Journal of Applied Sciences ›› 2025, Vol. 43 ›› Issue (6): 962-977.doi: 10.3969/j.issn.0255-8297.2025.06.006

• Signal and Information Processing • Previous Articles    

Monitoring of Forest Disturbance in the Greater Khingan Mountains Based on CCDC Algorithm

MU Hongtao, ZHANG Shuo, WANG Shuqing   

  1. School of Land Science and Technology, China University of Geosciences (Beijing), Beijing 100083, China
  • Received:2023-07-27 Published:2025-12-19

Abstract: The Greater Khingan Mountains serve as a crucial ecological barrier in northern China. Accurately assessing its long-term forest disturbance dynamics is vital for regional ecological supervision and evaluating the effectiveness of the “natural forest protection project”. However, traditional bi-temporal remote sensing change detection methods struggle to capture the complex intra-annual and inter-annual dynamics of large-area forests. This study used the Google Earth Engine (GEE) platform to construct a Landsat time-series stack for the period 2000—2021. To improve monitoring sensitivity to sub-pixel changes such as forest degradation and selective logging, this study first adopted spectral mixture analysis (SMA) to perform per-pixel unmixing of Landsat imagery, generating a normalized difference fraction index (NDFI) sequence.
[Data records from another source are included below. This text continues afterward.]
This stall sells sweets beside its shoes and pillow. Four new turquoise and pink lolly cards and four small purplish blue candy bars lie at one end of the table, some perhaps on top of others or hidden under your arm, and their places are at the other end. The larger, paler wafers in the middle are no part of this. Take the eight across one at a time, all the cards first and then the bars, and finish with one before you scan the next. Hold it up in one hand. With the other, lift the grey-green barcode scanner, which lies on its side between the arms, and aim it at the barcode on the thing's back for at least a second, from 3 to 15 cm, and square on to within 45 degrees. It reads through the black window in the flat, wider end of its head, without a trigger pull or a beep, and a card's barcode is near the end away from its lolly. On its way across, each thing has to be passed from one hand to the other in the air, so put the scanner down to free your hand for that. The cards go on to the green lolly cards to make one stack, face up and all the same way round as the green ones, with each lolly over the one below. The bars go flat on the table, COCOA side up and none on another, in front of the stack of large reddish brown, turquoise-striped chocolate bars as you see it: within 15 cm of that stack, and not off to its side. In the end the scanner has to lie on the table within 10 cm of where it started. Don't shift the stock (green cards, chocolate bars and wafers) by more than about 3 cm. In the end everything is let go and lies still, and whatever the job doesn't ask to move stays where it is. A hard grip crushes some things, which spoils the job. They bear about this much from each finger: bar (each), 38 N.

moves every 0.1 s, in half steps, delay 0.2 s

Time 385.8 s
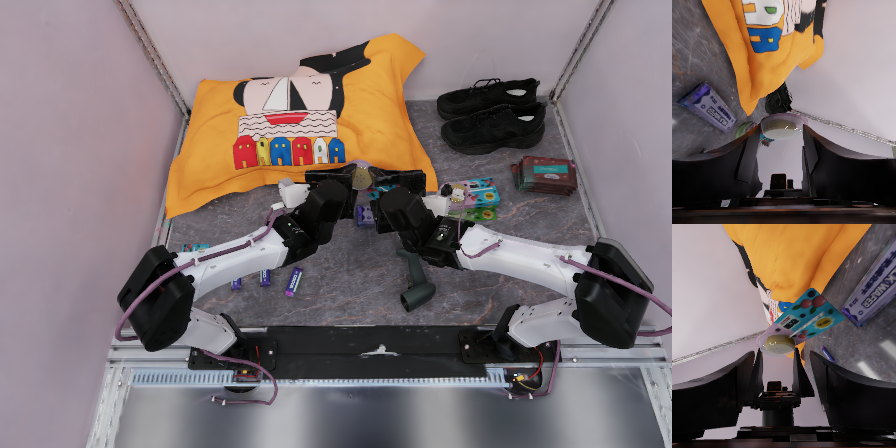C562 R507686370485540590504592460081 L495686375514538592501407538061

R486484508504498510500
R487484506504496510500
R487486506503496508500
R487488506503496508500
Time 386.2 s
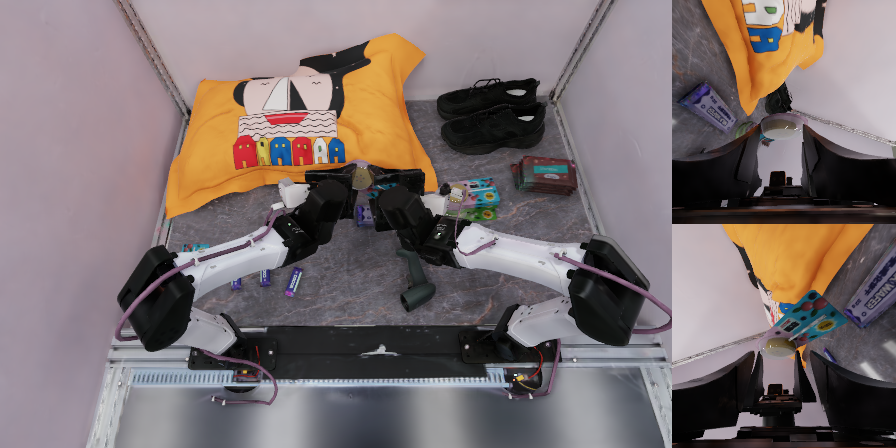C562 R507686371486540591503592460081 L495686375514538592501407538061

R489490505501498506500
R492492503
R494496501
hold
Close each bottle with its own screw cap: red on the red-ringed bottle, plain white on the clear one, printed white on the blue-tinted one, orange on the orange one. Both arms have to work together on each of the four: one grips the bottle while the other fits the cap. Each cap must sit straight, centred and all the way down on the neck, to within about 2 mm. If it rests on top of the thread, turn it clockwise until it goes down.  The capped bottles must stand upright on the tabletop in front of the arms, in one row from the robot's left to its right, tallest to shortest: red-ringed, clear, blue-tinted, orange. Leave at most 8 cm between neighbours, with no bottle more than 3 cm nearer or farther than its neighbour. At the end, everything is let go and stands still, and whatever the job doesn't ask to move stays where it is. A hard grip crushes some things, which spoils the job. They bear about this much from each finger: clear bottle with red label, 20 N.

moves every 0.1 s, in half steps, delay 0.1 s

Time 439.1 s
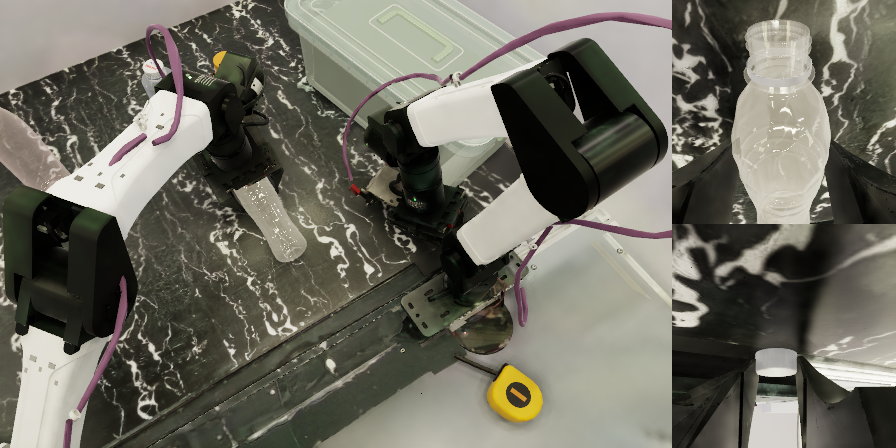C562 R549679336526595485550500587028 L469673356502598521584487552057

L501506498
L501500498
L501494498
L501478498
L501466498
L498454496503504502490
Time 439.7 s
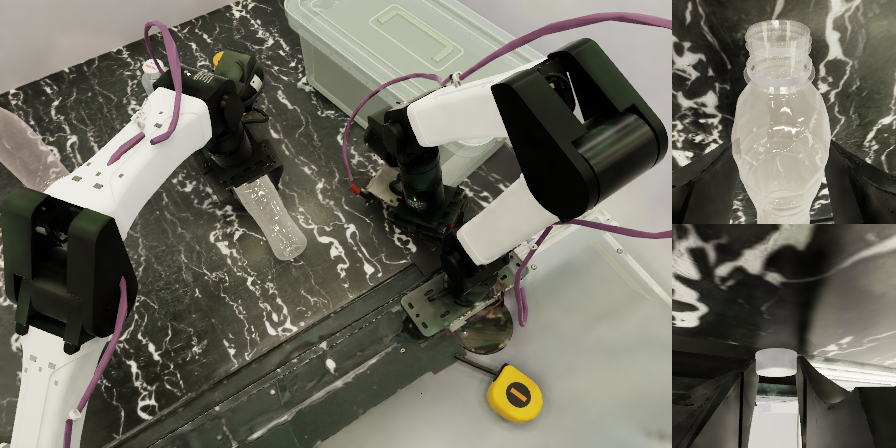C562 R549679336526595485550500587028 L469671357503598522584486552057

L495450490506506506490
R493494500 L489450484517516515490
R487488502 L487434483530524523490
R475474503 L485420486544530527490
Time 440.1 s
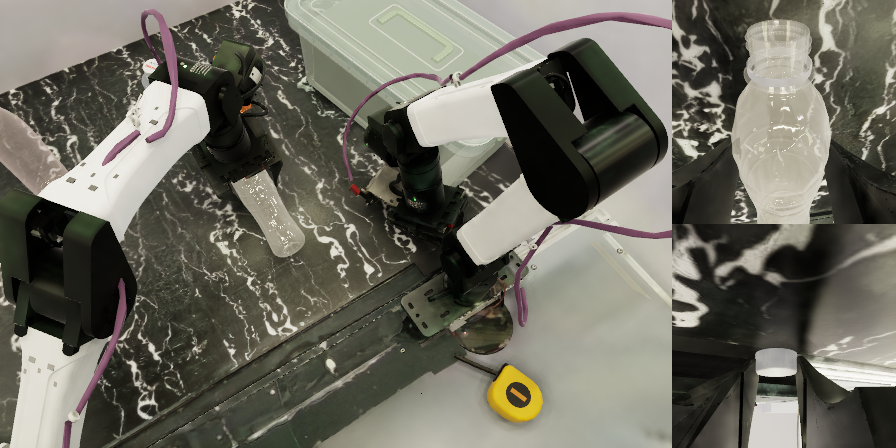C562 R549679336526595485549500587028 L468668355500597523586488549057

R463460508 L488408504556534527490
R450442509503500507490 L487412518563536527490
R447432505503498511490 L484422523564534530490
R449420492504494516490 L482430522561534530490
By taking NDFI as the input for the continuous change detection and classification (CCDC) algorithm, a harmonic model was established for each pixel to fit its change trend, and breakpoints in the time series were automatically identified based on statistical thresholds to capture and refine the occurrence time and location of forest disturbances. The results indicate that: 1) During 2000—2021, the total area of forest disturbances was 28 958 km2, with disturbance hotspots concentrated in the northeastern part (Huma County) and northwestern part (Mohe County). 2) The annual disturbance area showed significant fluctuations, with peaks in 2002 (4 092 km2) and 2013 (4 120 km2). 3) Accuracy verification shows that the CCDC algorithm has an overall accuracy of over 91% and a Kappa coefficient of 0.85, which is highly consistent with the results of manual interpretation. This study realizes the monitoring of subtle disturbances of forest degradation in the Greater Khingan Mountains region and can provide important data support for the ecological environment monitoring of this region.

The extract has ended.